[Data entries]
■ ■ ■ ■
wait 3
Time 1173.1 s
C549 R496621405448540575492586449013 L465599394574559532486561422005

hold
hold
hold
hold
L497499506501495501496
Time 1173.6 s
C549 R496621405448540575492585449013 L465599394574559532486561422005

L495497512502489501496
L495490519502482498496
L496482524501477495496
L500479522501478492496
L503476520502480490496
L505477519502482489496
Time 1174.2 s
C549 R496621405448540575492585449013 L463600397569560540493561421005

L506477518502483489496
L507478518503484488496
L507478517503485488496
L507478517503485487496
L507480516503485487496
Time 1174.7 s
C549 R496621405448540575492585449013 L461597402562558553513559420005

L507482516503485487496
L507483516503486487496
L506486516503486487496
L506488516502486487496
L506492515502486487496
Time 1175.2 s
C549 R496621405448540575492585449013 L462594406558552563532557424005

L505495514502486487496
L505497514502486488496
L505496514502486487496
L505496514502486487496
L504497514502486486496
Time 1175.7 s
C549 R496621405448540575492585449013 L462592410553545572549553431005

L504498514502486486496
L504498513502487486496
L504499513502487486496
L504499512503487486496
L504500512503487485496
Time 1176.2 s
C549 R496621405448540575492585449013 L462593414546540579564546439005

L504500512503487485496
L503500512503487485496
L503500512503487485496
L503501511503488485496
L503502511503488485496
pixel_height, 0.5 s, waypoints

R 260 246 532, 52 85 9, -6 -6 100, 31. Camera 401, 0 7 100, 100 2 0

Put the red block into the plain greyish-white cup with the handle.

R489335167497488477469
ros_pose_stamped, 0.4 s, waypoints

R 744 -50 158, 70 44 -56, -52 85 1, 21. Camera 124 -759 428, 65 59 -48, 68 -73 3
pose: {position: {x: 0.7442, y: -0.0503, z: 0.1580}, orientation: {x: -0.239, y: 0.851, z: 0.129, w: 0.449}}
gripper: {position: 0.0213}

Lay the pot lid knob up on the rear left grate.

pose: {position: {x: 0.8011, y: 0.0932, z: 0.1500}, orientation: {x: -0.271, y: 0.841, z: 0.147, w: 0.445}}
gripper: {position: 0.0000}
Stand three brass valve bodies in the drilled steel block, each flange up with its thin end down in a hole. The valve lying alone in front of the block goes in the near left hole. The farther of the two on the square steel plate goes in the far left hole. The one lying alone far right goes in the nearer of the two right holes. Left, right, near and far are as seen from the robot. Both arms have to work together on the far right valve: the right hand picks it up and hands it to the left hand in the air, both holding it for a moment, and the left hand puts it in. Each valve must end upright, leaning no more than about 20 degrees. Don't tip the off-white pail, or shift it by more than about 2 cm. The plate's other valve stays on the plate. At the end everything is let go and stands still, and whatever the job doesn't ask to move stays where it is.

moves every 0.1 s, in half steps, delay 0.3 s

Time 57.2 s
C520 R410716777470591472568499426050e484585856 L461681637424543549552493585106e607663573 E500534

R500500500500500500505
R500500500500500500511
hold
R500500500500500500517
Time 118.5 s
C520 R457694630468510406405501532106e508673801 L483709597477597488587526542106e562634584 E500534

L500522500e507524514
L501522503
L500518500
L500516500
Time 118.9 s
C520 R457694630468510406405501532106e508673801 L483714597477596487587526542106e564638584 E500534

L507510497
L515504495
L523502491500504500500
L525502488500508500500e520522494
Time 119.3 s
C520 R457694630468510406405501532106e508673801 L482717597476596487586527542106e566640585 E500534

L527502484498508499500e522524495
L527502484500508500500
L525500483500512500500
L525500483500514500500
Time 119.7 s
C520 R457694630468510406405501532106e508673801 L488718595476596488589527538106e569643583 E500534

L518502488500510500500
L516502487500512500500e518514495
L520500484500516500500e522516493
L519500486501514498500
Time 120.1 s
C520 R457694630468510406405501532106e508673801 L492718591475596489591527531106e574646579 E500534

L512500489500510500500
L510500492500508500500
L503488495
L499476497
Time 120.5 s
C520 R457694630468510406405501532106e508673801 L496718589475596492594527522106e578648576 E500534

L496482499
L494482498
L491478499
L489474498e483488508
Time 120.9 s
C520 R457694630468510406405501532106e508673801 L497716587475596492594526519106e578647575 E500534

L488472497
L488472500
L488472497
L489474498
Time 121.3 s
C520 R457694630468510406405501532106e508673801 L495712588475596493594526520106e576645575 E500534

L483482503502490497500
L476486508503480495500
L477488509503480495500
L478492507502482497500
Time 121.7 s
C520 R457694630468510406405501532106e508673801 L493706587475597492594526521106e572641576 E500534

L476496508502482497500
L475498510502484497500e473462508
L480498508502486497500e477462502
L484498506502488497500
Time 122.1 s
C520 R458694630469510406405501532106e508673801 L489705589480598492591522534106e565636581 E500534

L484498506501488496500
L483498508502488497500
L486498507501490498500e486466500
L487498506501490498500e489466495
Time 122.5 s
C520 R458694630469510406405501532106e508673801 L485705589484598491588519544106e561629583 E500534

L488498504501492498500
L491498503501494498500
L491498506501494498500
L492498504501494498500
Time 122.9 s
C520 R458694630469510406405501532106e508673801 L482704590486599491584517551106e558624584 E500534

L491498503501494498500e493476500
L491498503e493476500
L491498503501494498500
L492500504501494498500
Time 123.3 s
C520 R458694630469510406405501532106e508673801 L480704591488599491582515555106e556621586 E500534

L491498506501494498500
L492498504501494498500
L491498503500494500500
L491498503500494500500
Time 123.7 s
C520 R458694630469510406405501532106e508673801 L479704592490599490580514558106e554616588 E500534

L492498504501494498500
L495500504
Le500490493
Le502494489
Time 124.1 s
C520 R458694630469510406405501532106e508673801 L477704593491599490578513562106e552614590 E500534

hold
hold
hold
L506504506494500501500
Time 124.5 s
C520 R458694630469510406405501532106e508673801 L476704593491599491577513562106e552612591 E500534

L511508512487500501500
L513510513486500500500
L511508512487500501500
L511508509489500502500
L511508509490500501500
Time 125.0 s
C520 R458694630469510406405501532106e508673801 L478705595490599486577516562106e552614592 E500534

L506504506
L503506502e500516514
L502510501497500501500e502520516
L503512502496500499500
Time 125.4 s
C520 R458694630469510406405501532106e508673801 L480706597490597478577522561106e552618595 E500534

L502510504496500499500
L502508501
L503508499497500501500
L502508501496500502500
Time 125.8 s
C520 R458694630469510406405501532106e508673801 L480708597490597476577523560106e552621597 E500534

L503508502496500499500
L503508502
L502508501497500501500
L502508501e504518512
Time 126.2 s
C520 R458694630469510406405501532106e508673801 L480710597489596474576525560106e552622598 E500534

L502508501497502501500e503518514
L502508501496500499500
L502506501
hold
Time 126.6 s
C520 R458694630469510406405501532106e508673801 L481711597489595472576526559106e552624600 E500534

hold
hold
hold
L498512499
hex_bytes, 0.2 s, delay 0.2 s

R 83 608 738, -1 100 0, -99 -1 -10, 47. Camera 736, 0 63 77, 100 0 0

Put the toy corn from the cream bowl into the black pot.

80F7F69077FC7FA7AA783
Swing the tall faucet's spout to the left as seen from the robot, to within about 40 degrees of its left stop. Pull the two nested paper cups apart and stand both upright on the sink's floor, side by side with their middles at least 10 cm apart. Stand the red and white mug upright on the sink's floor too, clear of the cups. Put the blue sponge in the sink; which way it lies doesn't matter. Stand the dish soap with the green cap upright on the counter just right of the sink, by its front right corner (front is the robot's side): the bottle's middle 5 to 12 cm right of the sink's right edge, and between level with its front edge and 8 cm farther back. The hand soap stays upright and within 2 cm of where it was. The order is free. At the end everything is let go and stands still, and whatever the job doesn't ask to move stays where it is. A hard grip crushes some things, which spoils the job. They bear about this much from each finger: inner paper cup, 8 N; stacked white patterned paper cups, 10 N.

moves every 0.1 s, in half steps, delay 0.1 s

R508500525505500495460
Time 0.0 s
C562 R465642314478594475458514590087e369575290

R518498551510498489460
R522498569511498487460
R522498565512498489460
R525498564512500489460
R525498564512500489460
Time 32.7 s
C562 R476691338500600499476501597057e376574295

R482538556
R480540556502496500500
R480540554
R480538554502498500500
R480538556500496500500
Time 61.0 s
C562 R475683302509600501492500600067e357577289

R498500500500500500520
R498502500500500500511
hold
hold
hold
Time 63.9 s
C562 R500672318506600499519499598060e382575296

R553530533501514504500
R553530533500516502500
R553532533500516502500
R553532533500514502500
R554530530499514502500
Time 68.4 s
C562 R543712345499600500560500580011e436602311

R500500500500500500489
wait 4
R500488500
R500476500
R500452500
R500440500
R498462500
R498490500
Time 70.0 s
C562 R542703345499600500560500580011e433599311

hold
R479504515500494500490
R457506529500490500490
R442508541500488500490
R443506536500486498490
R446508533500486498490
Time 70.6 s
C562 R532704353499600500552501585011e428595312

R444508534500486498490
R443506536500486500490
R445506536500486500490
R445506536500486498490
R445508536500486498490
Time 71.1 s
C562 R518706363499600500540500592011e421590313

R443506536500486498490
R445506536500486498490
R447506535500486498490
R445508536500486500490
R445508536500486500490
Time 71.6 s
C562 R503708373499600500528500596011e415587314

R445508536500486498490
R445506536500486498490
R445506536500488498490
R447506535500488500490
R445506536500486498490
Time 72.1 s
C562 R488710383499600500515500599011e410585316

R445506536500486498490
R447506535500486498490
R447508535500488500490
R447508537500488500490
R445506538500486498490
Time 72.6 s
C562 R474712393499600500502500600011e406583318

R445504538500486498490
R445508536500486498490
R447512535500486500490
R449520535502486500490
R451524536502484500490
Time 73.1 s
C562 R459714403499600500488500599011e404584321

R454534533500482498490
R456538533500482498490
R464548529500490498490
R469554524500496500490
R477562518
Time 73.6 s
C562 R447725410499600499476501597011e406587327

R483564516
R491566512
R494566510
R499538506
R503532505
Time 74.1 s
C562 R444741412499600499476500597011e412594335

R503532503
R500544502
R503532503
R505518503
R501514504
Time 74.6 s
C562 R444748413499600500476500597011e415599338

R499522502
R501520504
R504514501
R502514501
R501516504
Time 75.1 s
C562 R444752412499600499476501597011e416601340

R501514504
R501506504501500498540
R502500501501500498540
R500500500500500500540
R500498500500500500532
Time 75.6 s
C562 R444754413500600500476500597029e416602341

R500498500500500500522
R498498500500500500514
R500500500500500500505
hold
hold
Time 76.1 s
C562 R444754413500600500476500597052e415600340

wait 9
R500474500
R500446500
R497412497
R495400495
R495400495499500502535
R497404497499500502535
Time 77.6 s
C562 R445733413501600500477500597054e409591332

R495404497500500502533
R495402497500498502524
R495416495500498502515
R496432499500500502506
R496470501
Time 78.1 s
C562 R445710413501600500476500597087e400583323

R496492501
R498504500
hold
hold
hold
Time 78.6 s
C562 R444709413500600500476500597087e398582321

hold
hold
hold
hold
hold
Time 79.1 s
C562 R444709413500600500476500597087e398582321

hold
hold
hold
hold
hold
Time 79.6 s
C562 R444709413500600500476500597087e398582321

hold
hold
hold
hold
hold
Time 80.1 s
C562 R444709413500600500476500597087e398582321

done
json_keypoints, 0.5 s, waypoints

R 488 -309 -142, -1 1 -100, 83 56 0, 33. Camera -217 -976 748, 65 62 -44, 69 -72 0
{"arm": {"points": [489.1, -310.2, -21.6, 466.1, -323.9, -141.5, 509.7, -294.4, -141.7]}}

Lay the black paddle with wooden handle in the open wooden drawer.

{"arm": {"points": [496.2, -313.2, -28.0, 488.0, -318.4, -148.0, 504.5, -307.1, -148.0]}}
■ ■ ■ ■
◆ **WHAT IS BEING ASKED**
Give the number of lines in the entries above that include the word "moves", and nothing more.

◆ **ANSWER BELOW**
2